To start, Everyone will tell you that Excel is not secure...and they're right. If someone wants in, they'll get in. My school of thought however, is if we can prevent the majority of users from doing that, it's a win. I've put together a few workbooks that use various methods of thwarting those types of users that include checks to ensure they can only open a workbook from a workstation on a specific domain; only specific users have access; only domain user has access; only certain users can saveas; login audit log; "black holes" which destroy the content and send me details of who bypassed security measures and from which workstation; password to open; etc...I've even tried a timed "subscription" based approach. Most of those methods work quite well for the most part.

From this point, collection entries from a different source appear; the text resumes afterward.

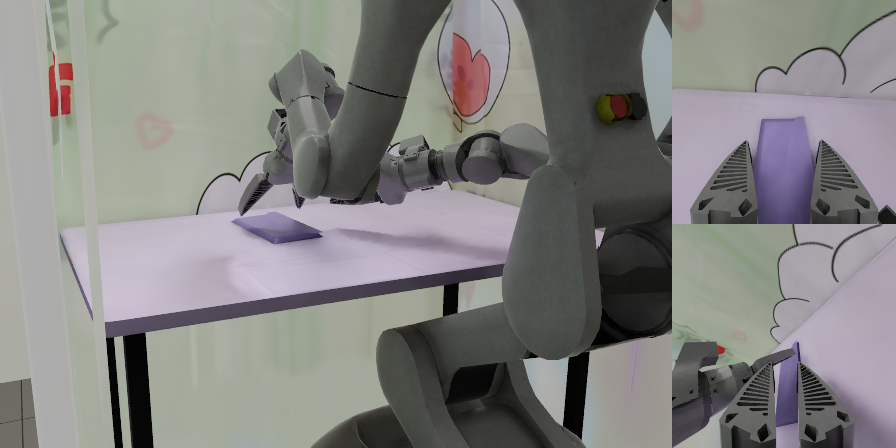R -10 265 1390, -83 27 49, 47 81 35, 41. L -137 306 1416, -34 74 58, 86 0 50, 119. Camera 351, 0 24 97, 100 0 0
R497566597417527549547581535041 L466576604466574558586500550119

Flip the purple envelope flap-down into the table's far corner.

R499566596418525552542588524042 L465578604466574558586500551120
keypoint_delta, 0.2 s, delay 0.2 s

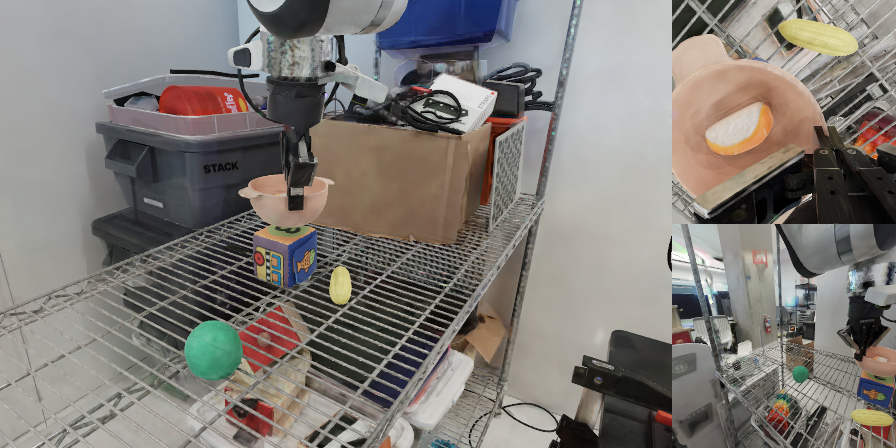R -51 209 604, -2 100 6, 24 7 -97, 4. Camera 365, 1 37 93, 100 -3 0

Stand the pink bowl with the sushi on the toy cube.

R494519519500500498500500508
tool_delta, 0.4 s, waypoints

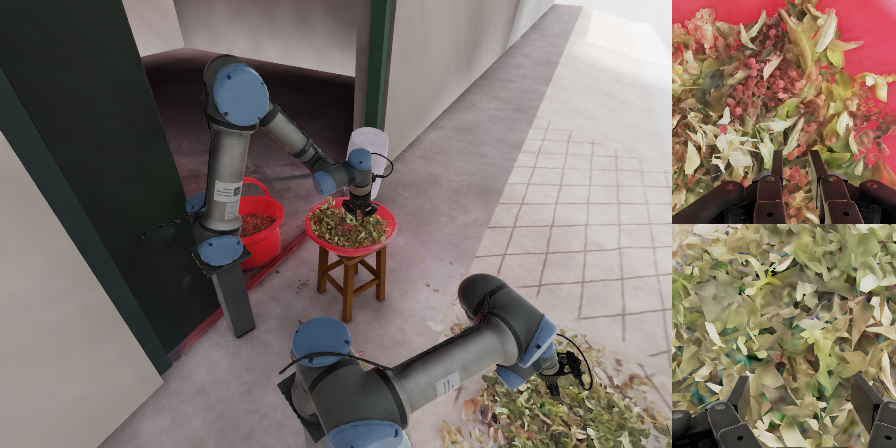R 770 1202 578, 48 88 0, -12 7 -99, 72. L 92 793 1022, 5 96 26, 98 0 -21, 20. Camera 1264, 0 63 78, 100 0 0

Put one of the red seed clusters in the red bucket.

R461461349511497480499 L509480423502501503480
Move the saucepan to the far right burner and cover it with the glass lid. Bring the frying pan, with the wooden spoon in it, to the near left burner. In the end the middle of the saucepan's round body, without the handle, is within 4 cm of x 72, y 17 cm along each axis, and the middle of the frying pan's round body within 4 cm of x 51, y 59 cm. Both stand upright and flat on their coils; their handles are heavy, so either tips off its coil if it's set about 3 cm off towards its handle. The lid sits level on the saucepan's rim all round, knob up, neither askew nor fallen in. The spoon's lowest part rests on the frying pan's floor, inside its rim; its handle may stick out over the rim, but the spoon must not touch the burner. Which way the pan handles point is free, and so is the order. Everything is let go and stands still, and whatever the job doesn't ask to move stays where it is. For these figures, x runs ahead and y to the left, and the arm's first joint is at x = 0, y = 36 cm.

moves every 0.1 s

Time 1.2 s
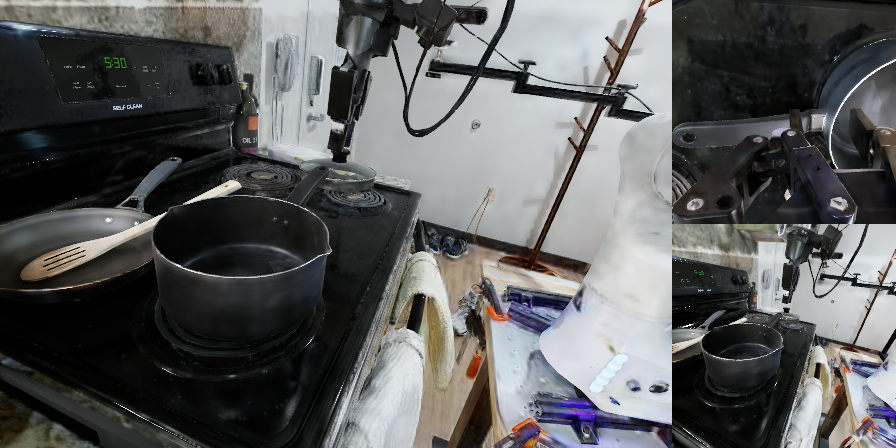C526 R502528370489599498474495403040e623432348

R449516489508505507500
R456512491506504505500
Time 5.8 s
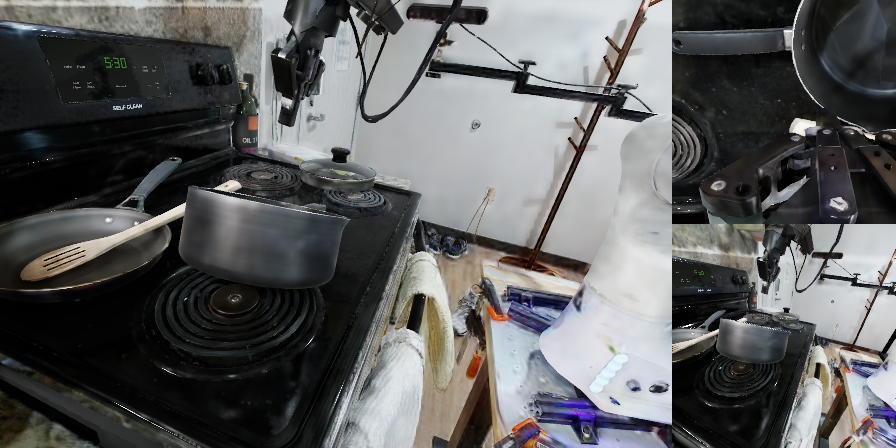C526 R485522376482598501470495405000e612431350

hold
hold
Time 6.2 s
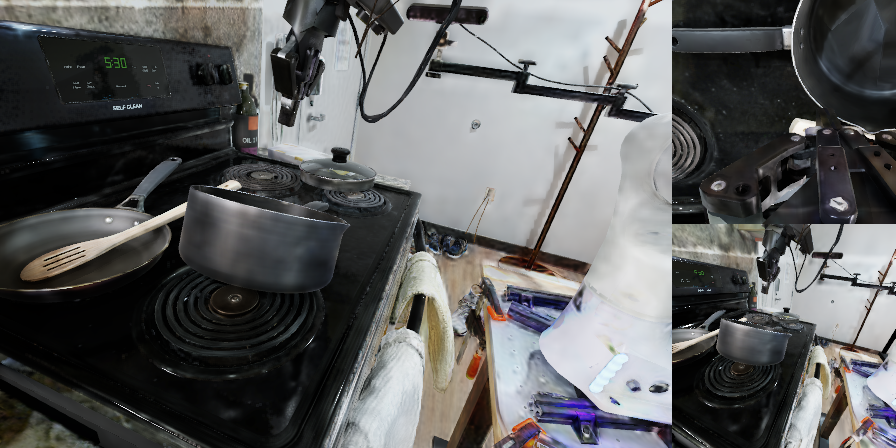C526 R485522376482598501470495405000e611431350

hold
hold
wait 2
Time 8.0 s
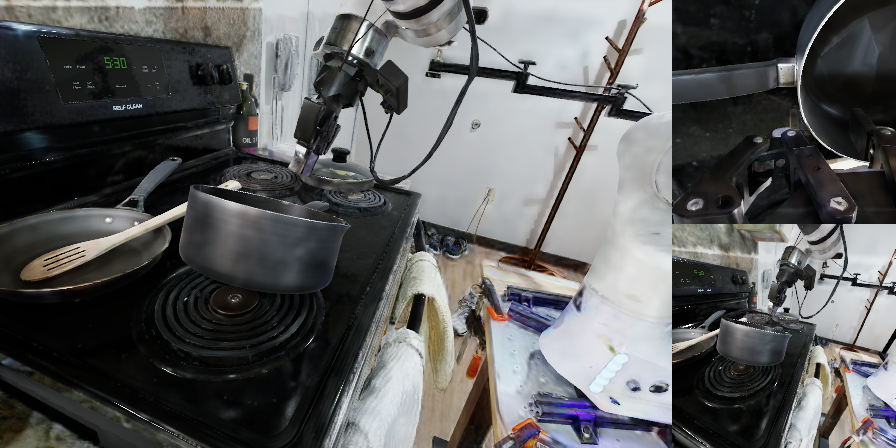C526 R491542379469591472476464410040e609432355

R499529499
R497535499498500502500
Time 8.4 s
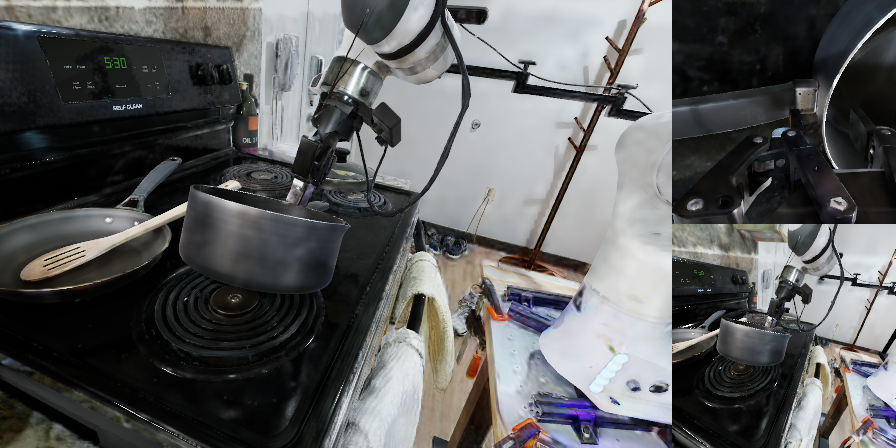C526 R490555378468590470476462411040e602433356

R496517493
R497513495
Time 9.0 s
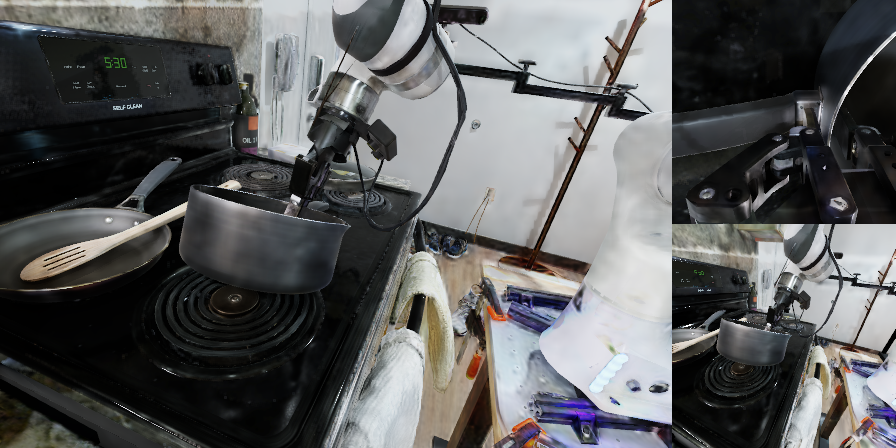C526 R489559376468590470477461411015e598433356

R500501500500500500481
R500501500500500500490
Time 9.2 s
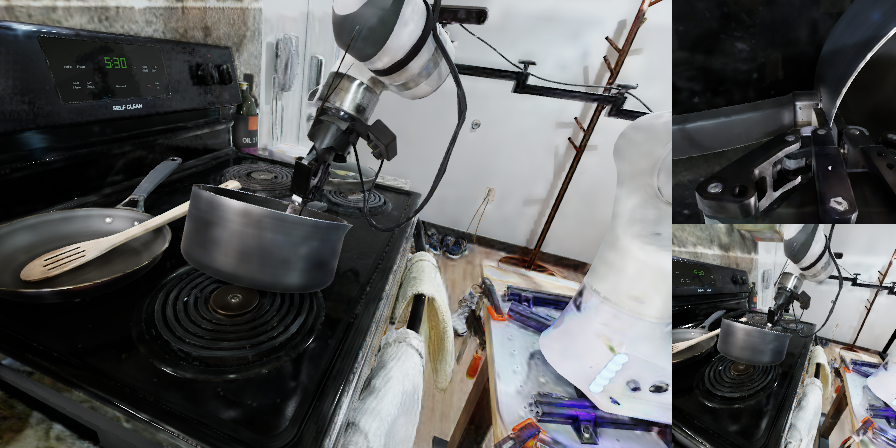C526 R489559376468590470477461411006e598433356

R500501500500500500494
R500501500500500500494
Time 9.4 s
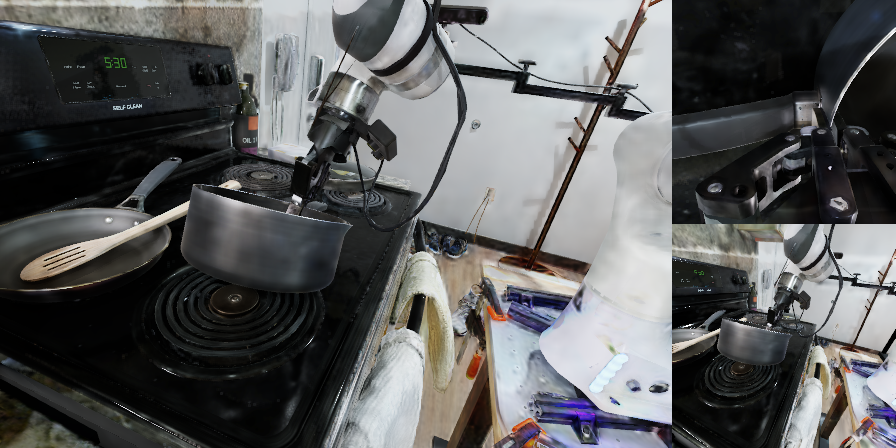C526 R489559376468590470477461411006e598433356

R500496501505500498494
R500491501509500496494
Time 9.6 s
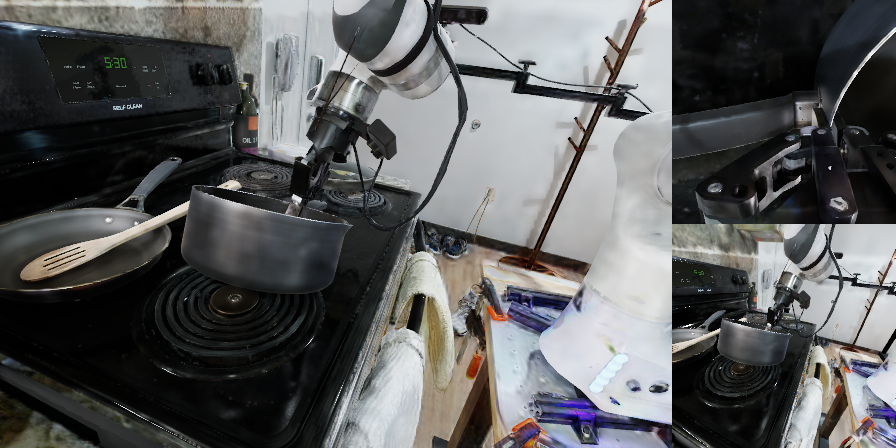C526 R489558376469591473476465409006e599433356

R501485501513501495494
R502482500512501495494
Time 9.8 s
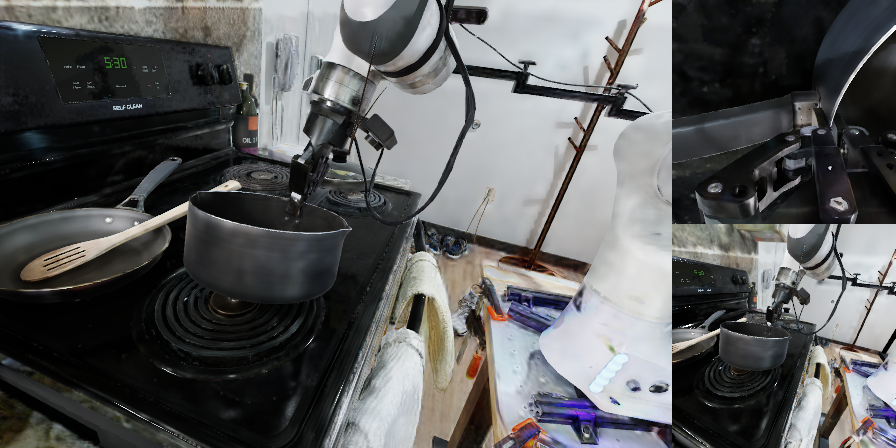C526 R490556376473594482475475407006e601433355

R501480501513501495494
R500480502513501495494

One of the challenges becomes shared workbooks...where users have access to different sheets. Depending on how sharing is configured in your organization, if two people are both logged into the sheet they may both see each others work etc...but that's a whole other topic.
Back to the "security" aspect...
Since VBA doesn't work on Excel for Web, we need to put in some effort to make sure the user is opening the workbook with a desktop application. If opened in the web app, I typically use conditional formatting to "blank out" all content on a visible sheet except for a message to the user stating that they must open the workbook in the desktop application; as well as a caveat that says something along the line of any attempts to circumvent security are prohibited and may result in loss of data.
My approach typically starts with hiding (veryhidden) all sheets except one on both a workbook_open and a workbook_beforeclose event. This will force the user(s) to 'enable macros' in order to get access to any meaningful parts of the application. Now that macros are enabled we need to decide what measures we want to take to keep this secure as possible. I typically opt for the following at a minimum:
- Password to open (encrypted)
- Workbook can only be opened from specific domain connected device and confirms the user is in active directory
- Admin login field on main sheet which, if the correct password was entered, will display workbook management tab with details such as current vba project password, admin password, etc.
- Only user(s) identified as admin of the workbook can do a 'saveas'
- All hidden sheets are 'veryhidden' vs just 'hidden'
- Password protected vba project
- User Audit Log
- "black hole"
- To note with this approach. Since the sheet gets destroyed...in case the "hacker" is doing it on the main copy of the workbook you'll want to ensure you have a good backup strategy in your organization; and/or your own backup strategy for this workbook, for example a batch script that runs on your workstation that makes a copy of the workbook at regular intervals.
You mentioned a possible licensing system...I would include all of the above features, in addition to when the workbook first opens you can have it display the current expiry date and have a field where the user would enter a code to extend the expiry date. This license code could be programmed to use whatever algorithm you choose. It can be fairly simple, or complex. I typically create a "subscription generator" workbook that I use to build license codes that I would give to the users.